Division of Pediatric Critical Care, Department of Pediatrics, Medical College of Wisconsin, Milwaukee, WI, USA.
Division of Congenital Heart Surgery and Herma Heart Institute, Department of Surgery, Medical College of Wisconsin, Milwaukee, WI, USA.
World J Pediatr Congenit Heart Surg. 2023 May;14(3):282-288. doi: 10.1177/21501351231162911. Epub 2023 Mar 15.
This study aims to compare the efficacy and safety of activated recombinant factor VII (rFVIIa) and prothrombin complex concentrate (PCC) in the treatment of bleeding complications following surgery requiring cardiopulmonary bypass (CPB) in children.
DESIGN/METHODS: This is a retrospective chart review of a single institution comprising patients aged 0 to 18 years old with congenital heart disease. Patients must have received either PCC or rFVIIa after coming off CPB. Our primary efficacy endpoint is time in the operating room from off-CPB to pediatric intensive care unit admission. Our primary safety endpoint is thrombosis through 30 days.

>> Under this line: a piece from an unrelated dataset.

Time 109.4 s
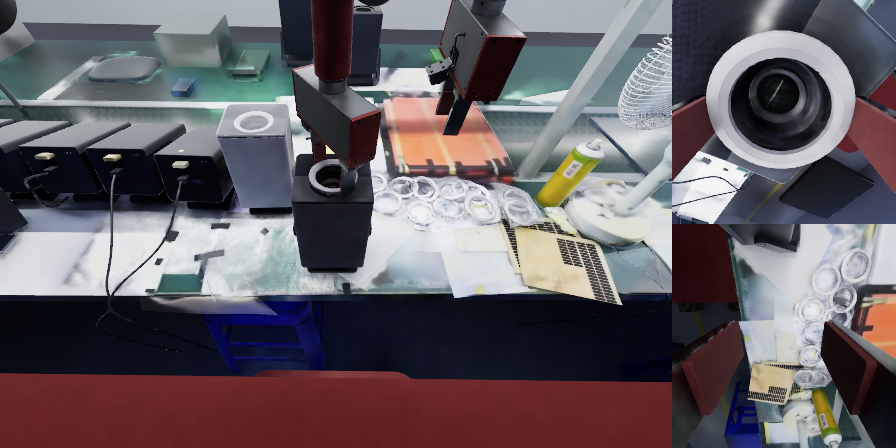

Our primary efficacy outcome was significantly shorter in the PCC group compared with the rFVIIa group ( < .0001). Similarly, secondary efficacy outcomes of packed red blood cell administration, chest tube output, and transfusion exposures all significantly favored PCC administration. However, CPB time was significantly longer, and body temperatures were significantly lower, in the rFVIIa group. Safety outcomes, including our primary safety outcome of thrombosis through 30 days, were similar between the two groups.

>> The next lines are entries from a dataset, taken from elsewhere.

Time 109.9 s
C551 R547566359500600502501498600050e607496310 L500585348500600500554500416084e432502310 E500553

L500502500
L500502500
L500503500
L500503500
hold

This study questions whether PCC could be favored over rFVIIa for hemostasis in children with congenital heart disease following CPB surgery. In addition, this study has found no difference when comparing PCC and rFVIIa in terms of safety outcomes, particularly thrombosis events. There are several limitations to this study due to the retrospective nature of the design and the differences between the two study groups. Despite the limitations, this study suggests that relatively early administration of PCC could be favored over delayed administration of rFVIIa to control recalcitrant post-CPB bleeding in the operating room.
本研究旨在比较激活重组凝血因子 VII(rFVIIa)和凝血酶原复合物浓缩物(PCC)在治疗儿童体外循环(CPB)后手术出血并发症的疗效和安全性。

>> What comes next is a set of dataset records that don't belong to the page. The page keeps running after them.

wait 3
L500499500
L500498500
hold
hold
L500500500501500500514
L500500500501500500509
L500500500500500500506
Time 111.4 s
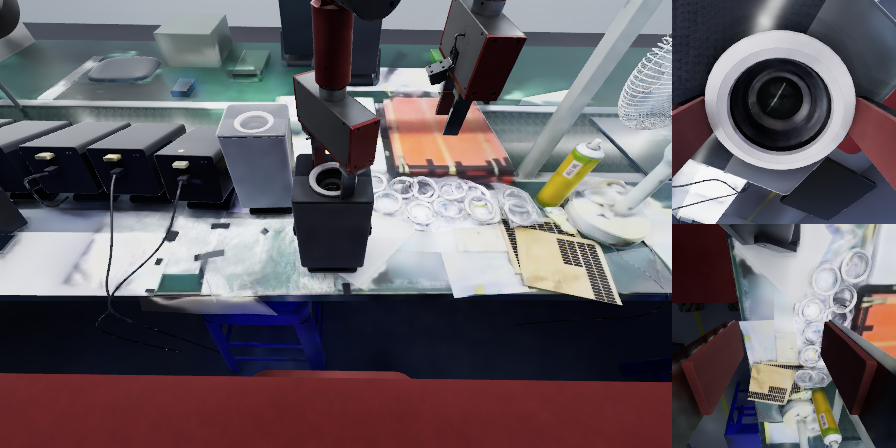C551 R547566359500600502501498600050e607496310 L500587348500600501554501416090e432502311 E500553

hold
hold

设计/方法:这是一项对一家单机构的回顾性图表审查,包括年龄在 0 至 18 岁的先天性心脏病患者。患者必须在离开 CPB 后接受 PCC 或 rFVIIa。我们的主要疗效终点是从离开 CPB 到小儿重症监护病房入院的手术室内时间。我们的主要安全性终点是 30 天内的血栓形成。
我们的主要疗效结果在 PCC 组明显短于 rFVIIa 组( < 0.0001)。同样,PCC 给药明显有利于二次疗效结果,如红细胞悬液的输注、胸腔引流管输出和输血暴露。然而,rFVIIa 组的 CPB 时间明显延长,体温明显降低。安全性结果,包括我们的 30 天内血栓形成的主要安全性结果,两组相似。
本研究对 PCC 是否可以优于 rFVIIa 用于 CPB 手术后患有先天性心脏病的儿童的止血提出了质疑。此外,本研究在安全性结果方面,特别是在血栓形成事件方面,发现 PCC 和 rFVIIa 之间没有差异。由于设计的回顾性和两组之间的差异,本研究存在一些局限性。尽管存在这些局限性,但本研究表明,与延迟给予 rFVIIa 相比,相对较早给予 PCC 可能有利于控制手术室中 CPB 后顽固的出血。